At 04:00 ET (09:00 GMT), the dollar index, which tracks the greenback against a basket of six other currencies, was down 0.2% at 104.552, its lowest level since mid-June.

Dollar falls ahead of CPI release

The dollar fell slightly on Thursday, extending overnight losses after the Federal Reserve chairman reiterated his expectations for a soft landing for the U.S. economy.

Powell also said, during the second day of his semi-annual testimony before Congress on Wednesday, that the Fed does not need to see inflation fall below its 2% target to start cutting interest rates, but only needs enough confidence that inflation is falling.

This puts the focus squarely on the June meeting later in the session, where any signs of easing inflation are likely to increase bets on a rate cut.

The tool showed that traders were holding a 72.5% chance that the Fed will cut interest rates by 25 basis points in September.

“We have a slight bias towards dollar weakness today given the recent cautious market sentiment despite inconclusive evidence of a September rate cut so far,” ING analysts said in a note.

“We suspect this bias is partly a result of Fed Chair Jerome Powell’s hesitant deviation from the FOMC’s latest dot-chart projections, which include only one cut in 2024.”

Sterling shows strength after UK growth data

The pound rose 0.3% against the US dollar to 1.2877, hitting its highest level since early March after data showed the UK economy grew faster than expected in May.

The UK economy grew by 0.4% in May on a monthly basis, after recording no growth in a wet April.

The strength of the rally may dissuade the central bank from starting to cut interest rates from August 1, the next scheduled date for announcing monetary policy.
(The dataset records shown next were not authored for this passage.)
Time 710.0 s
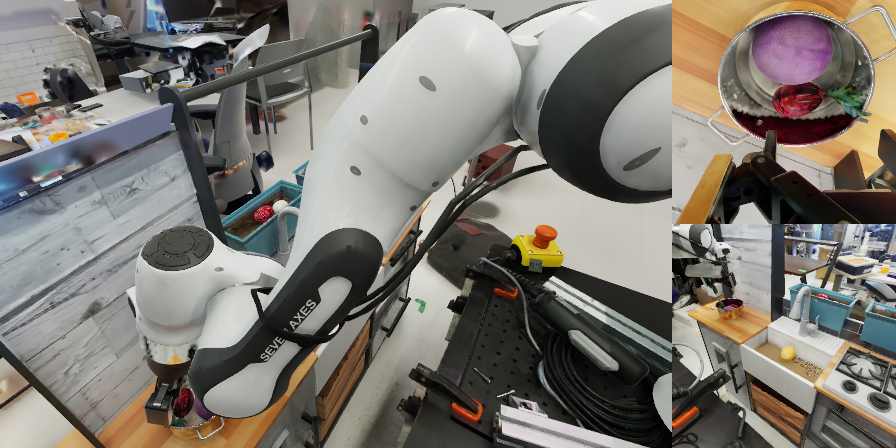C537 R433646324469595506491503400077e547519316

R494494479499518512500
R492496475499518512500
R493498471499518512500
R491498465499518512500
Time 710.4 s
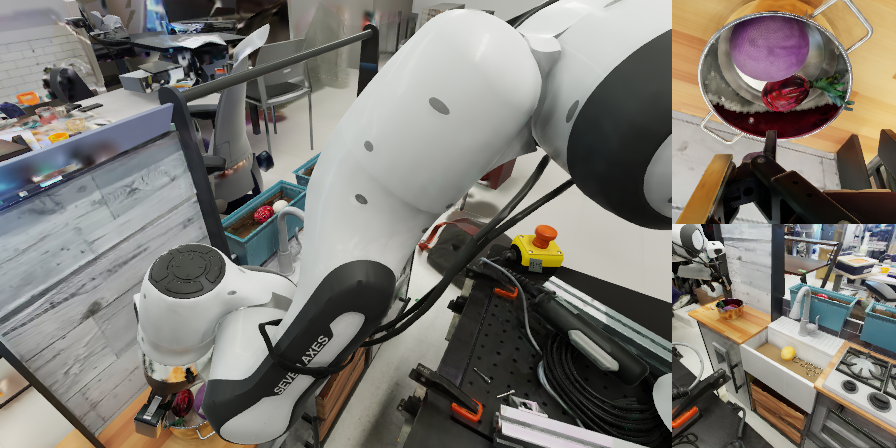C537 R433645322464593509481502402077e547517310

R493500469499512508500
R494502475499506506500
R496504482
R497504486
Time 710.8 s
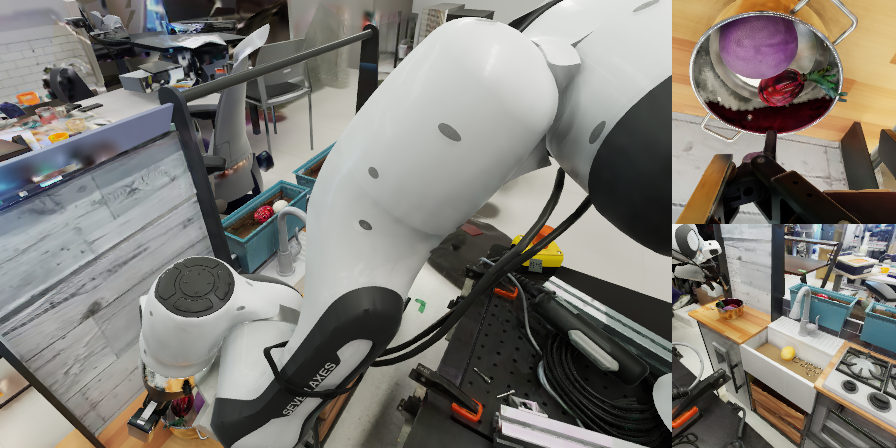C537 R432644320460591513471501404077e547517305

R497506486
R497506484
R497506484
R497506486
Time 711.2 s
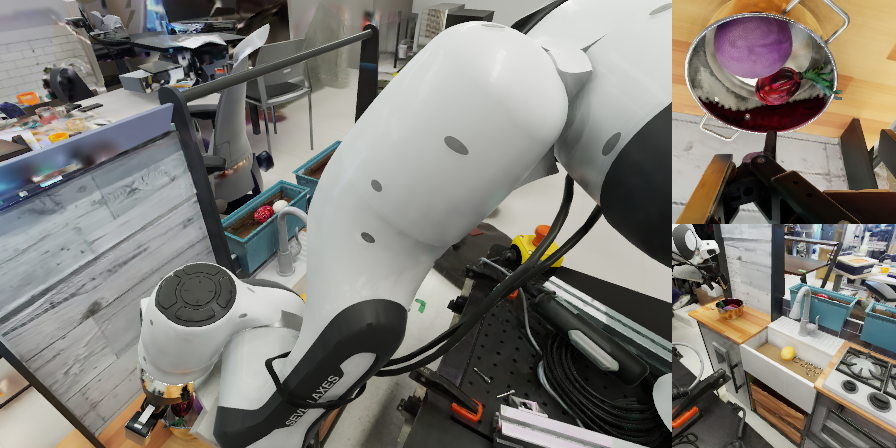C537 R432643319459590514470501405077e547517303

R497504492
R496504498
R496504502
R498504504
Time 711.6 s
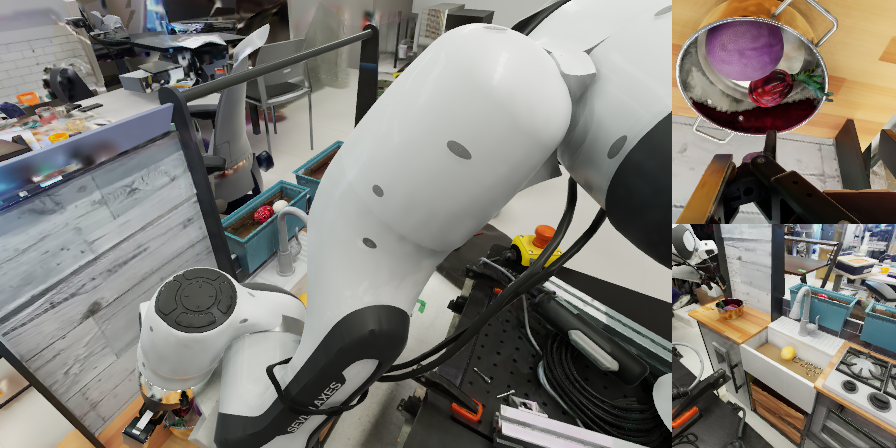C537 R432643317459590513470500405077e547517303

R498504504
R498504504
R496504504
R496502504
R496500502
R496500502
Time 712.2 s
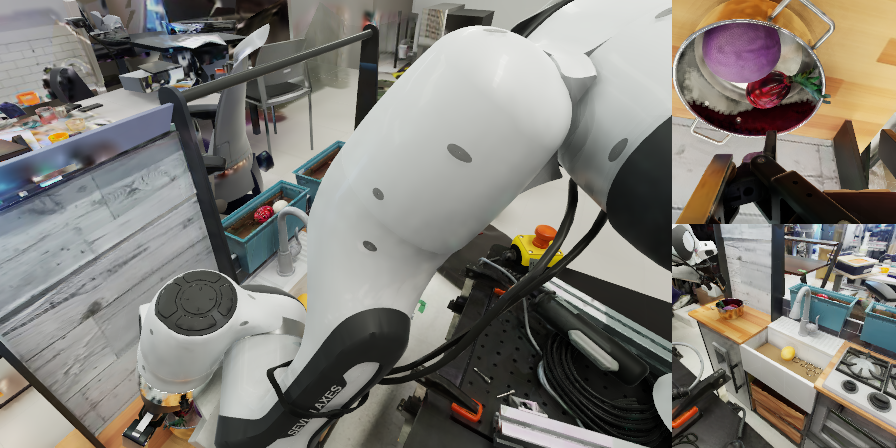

The timing of a rate cut is an “open question,” the chief economist said on Wednesday, reducing the chance of a rate cut to below 50% in futures markets from just above 50% on Wednesday.

“Following the latest hawkish comments from the Bank of England, it will take some convincing developments in UK rates to convince markets that a rate cut is possible in August. This remains our base case anyway, so we believe the strength in sterling will be short-lived,” ING added.

The pound rose 0.2% against the US dollar to 1.0850, trading at a one-month high as traders awaited more news surrounding French politics.

“The euro is enjoying some ‘silence’ on French politics, which is keeping investors comfortable so far with EUR/USD slightly higher from 1.0800-1.0830,” ING said.

“If you read the French news, you will get nothing but silence, but global markets by nature filter out noise to prioritize major developments, and so far there have been no talks about a coalition.”

Yen posts small gains

In Asia, the Japanese yen fell 0.1% to 161.51, with the yen only slightly higher due to the weaker dollar.

Weak core machinery orders data for May pointed to continued weakness in the Japanese economy, reinforcing the notion that the Bank of Japan will have only limited room to raise interest rates further.

Sterling fell 0.1% to 7.2674, as the Chinese currency saw some relief after disappointing inflation data on Wednesday.